Por: Miguel Gómez Martínez

Que duerman tranquilos

COMO SUCEDE CON FRECUENCIA en nuestro país, pasó desapercibida la noticia publicada recientemente sobre el aumento de la impunidad en Colombia. Según un estudio de la Unión Europea, la impunidad aumentó del 95 al 97 por ciento en los últimos tres años.

Sólo el 30 por ciento de los capturados en flagrancia terminan siendo condenados. Más grave aún, la posibilidad de que un homicida sea condenado en Colombia es del siete por ciento. De los 62.737 homicidios registrados entre enero de 2005 y mayo de 2008, sólo 1.699 concluyeron con una condena.

Estas cifras ratifican la gravedad del problema de nuestro aparato judicial. No importa el número de reformas ni la cantidad de dinero del presupuesto general destinado a la justicia. No importa si la Policía mejora su efectividad en la lucha contra el crimen. Nada de ello se traduce en una mejor administración de justicia. Los bandidos y asesinos pueden dormir tranquilos, pues la justicia no los perseguirá. El pomposo y pesado sistema judicial colombiano es probablemente el más ineficiente del mundo. Los jueces, fiscales, procuradores y magistrados seguirán argumentando la falta de recursos y la congestión de los despachos. La verdad pura y llana es que, con la excepción del sector defensa en los últimos años, ningún otro sector de la administración pública ha recibido más recursos que la justicia. Los resultados son, desde cualquier perspectiva que se analicen, lamentables.

La raíz del problema es estructural y se remonta al nacimiento de la República. Creemos que todo debe estar legislado y reglamentado. El santanderismo piensa que el imperio de la ley es superior al reino de la justicia. Por eso estamos llenos de leyes que nadie cumple ni hace respetar. Los legisladores, fieles a esta visión formalista de la justicia, se preocupan más por el procedimiento que por el espíritu; prefieren proteger los derechos de los culpables, que los de las víctimas. Son más importantes los derechos que los deberos de los ciudadanos. Se le rompió el espinazo dorsal a la ética civil y los culpables se escudan en la lentitud e inoperancia de la justicia para cometer sus fechorías.

La ausencia de una justicia eficaz es, sin duda, el principal problema de nuestra democracia. No habrá seguridad real si los criminales saben que el riesgo de ser perseguidos por la justicia es casi nulo.
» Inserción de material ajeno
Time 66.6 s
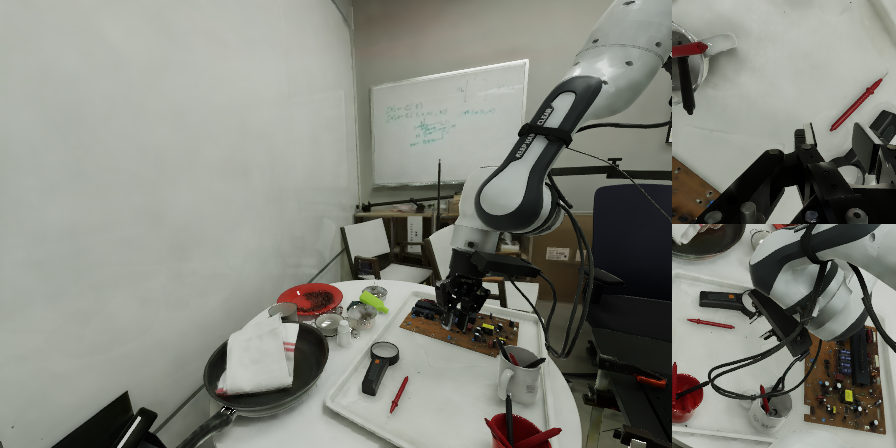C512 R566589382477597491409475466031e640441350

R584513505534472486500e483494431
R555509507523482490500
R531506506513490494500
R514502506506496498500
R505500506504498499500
No habrá prosperidad si no podemos garantizar que las leyes se cumplan. No es posible la convivencia social si la ineficiencia de la justicia protege a los culpables y los exonera por vencimiento de términos o por simples errores judiciales.

El aparato judicial es reacio a aceptar mediciones de eficiencia. Seguirá exigiendo más recursos cuando el problema es de mentalidad. El sistema judicial es el agujero negro del sector público nacional. Las cifras de impunidad son el reflejo evidente del estruendoso fracaso de su misión constitucional.

Colombia es el reino de la impunidad. Si a ello le sumamos los constantes conflictos de nuestras altas Cortes, la inestabilidad de la jurisprudencia y la inseguridad de los criterios de interpretación, tenemos un panorama desolador.

Una sociedad sin justicia no es viable.